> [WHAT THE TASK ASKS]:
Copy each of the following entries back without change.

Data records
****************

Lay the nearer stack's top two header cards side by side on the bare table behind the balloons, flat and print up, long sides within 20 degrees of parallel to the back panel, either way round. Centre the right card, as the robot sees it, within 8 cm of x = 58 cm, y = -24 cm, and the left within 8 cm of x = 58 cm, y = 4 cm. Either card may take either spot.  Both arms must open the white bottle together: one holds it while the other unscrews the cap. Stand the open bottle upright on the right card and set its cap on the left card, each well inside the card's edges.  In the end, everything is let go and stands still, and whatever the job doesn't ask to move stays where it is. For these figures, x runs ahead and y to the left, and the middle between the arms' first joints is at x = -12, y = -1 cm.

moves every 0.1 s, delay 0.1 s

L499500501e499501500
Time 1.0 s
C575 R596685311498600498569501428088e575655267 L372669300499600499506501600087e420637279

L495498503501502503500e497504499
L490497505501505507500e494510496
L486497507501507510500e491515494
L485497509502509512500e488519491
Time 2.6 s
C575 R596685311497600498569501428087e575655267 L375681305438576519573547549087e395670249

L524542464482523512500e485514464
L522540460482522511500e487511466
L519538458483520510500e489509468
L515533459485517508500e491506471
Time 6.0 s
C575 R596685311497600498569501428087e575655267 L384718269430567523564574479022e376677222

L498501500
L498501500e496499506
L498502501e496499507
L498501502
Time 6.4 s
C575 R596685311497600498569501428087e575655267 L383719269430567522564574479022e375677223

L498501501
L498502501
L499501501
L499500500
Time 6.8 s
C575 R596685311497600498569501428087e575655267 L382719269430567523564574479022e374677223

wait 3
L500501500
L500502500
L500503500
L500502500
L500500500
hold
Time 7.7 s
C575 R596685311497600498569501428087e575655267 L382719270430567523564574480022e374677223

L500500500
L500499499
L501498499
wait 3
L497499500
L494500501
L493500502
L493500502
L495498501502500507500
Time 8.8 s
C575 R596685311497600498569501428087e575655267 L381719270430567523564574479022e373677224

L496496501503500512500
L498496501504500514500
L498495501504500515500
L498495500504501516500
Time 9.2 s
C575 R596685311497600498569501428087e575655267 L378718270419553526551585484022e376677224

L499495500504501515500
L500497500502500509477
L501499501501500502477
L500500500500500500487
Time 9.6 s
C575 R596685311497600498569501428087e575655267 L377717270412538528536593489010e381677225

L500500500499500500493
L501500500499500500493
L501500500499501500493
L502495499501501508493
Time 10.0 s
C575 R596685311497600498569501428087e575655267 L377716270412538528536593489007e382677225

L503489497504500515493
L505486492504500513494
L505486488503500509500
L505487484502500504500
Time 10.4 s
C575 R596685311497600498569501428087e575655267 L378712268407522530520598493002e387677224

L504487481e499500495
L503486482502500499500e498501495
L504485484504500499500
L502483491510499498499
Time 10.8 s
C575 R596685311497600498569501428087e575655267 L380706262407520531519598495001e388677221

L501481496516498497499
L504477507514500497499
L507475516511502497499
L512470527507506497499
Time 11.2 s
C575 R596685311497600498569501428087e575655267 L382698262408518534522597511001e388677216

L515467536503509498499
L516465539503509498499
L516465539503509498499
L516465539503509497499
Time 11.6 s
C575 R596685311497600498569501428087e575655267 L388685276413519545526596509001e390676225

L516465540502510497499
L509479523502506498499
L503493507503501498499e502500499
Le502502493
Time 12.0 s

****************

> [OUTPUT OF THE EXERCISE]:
Lay the nearer stack's top two header cards side by side on the bare table behind the balloons, flat and print up, long sides within 20 degrees of parallel to the back panel, either way round. Centre the right card, as the robot sees it, within 8 cm of x = 58 cm, y = -24 cm, and the left within 8 cm of x = 58 cm, y = 4 cm. Either card may take either spot.  Both arms must open the white bottle together: one holds it while the other unscrews the cap. Stand the open bottle upright on the right card and set its cap on the left card, each well inside the card's edges.  In the end, everything is let go and stands still, and whatever the job doesn't ask to move stays where it is. For these figures, x runs ahead and y to the left, and the middle between the arms' first joints is at x = -12, y = -1 cm.

moves every 0.1 s, delay 0.1 s

L499500501e499501500
Time 1.0 s
C575 R596685311498600498569501428088e575655267 L372669300499600499506501600087e420637279

L495498503501502503500e497504499
L490497505501505507500e494510496
L486497507501507510500e491515494
L485497509502509512500e488519491
Time 2.6 s
C575 R596685311497600498569501428087e575655267 L375681305438576519573547549087e395670249

L524542464482523512500e485514464
L522540460482522511500e487511466
L519538458483520510500e489509468
L515533459485517508500e491506471
Time 6.0 s
C575 R596685311497600498569501428087e575655267 L384718269430567523564574479022e376677222

L498501500
L498501500e496499506
L498502501e496499507
L498501502
Time 6.4 s
C575 R596685311497600498569501428087e575655267 L383719269430567522564574479022e375677223

L498501501
L498502501
L499501501
L499500500
Time 6.8 s
C575 R596685311497600498569501428087e575655267 L382719269430567523564574479022e374677223

wait 3
L500501500
L500502500
L500503500
L500502500
L500500500
hold
Time 7.7 s
C575 R596685311497600498569501428087e575655267 L382719270430567523564574480022e374677223

L500500500
L500499499
L501498499
wait 3
L497499500
L494500501
L493500502
L493500502
L495498501502500507500
Time 8.8 s
C575 R596685311497600498569501428087e575655267 L381719270430567523564574479022e373677224

L496496501503500512500
L498496501504500514500
L498495501504500515500
L498495500504501516500
Time 9.2 s
C575 R596685311497600498569501428087e575655267 L378718270419553526551585484022e376677224

L499495500504501515500
L500497500502500509477
L501499501501500502477
L500500500500500500487
Time 9.6 s
C575 R596685311497600498569501428087e575655267 L377717270412538528536593489010e381677225

L500500500499500500493
L501500500499500500493
L501500500499501500493
L502495499501501508493
Time 10.0 s
C575 R596685311497600498569501428087e575655267 L377716270412538528536593489007e382677225

L503489497504500515493
L505486492504500513494
L505486488503500509500
L505487484502500504500
Time 10.4 s
C575 R596685311497600498569501428087e575655267 L378712268407522530520598493002e387677224

L504487481e499500495
L503486482502500499500e498501495
L504485484504500499500
L502483491510499498499
Time 10.8 s
C575 R596685311497600498569501428087e575655267 L380706262407520531519598495001e388677221

L501481496516498497499
L504477507514500497499
L507475516511502497499
L512470527507506497499
Time 11.2 s
C575 R596685311497600498569501428087e575655267 L382698262408518534522597511001e388677216

L515467536503509498499
L516465539503509498499
L516465539503509498499
L516465539503509497499
Time 11.6 s
C575 R596685311497600498569501428087e575655267 L388685276413519545526596509001e390676225

L516465540502510497499
L509479523502506498499
L503493507503501498499e502500499
Le502502493
Time 12.0 s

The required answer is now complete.